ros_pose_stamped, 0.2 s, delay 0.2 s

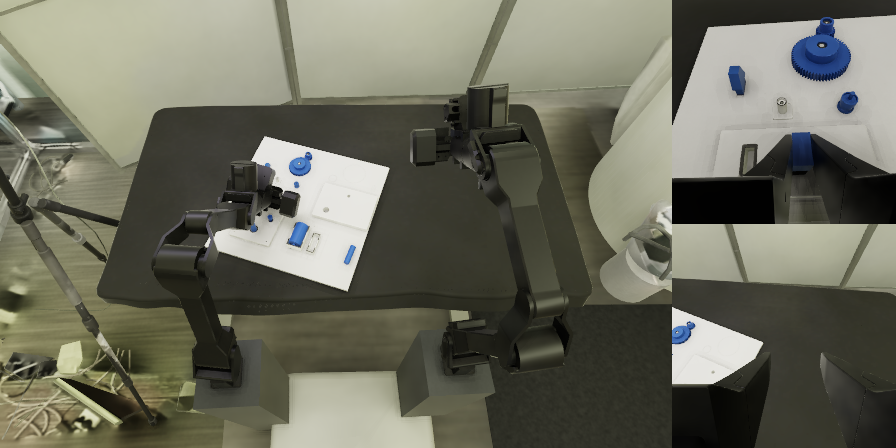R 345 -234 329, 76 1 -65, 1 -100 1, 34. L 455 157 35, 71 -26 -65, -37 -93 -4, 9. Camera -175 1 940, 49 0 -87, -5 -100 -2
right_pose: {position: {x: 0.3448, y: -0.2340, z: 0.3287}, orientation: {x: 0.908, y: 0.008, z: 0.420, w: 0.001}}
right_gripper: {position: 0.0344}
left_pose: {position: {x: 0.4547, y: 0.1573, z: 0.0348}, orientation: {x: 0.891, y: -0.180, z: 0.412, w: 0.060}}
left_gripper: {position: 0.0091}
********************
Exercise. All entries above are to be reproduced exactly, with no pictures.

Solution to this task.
ros_pose_stamped, 0.2 s, delay 0.2 s

R 345 -234 329, 76 1 -65, 1 -100 1, 34. L 455 157 35, 71 -26 -65, -37 -93 -4, 9. Camera -175 1 940, 49 0 -87, -5 -100 -2
right_pose: {position: {x: 0.3448, y: -0.2340, z: 0.3287}, orientation: {x: 0.908, y: 0.008, z: 0.420, w: 0.001}}
right_gripper: {position: 0.0344}
left_pose: {position: {x: 0.4547, y: 0.1573, z: 0.0348}, orientation: {x: 0.891, y: -0.180, z: 0.412, w: 0.060}}
left_gripper: {position: 0.0091}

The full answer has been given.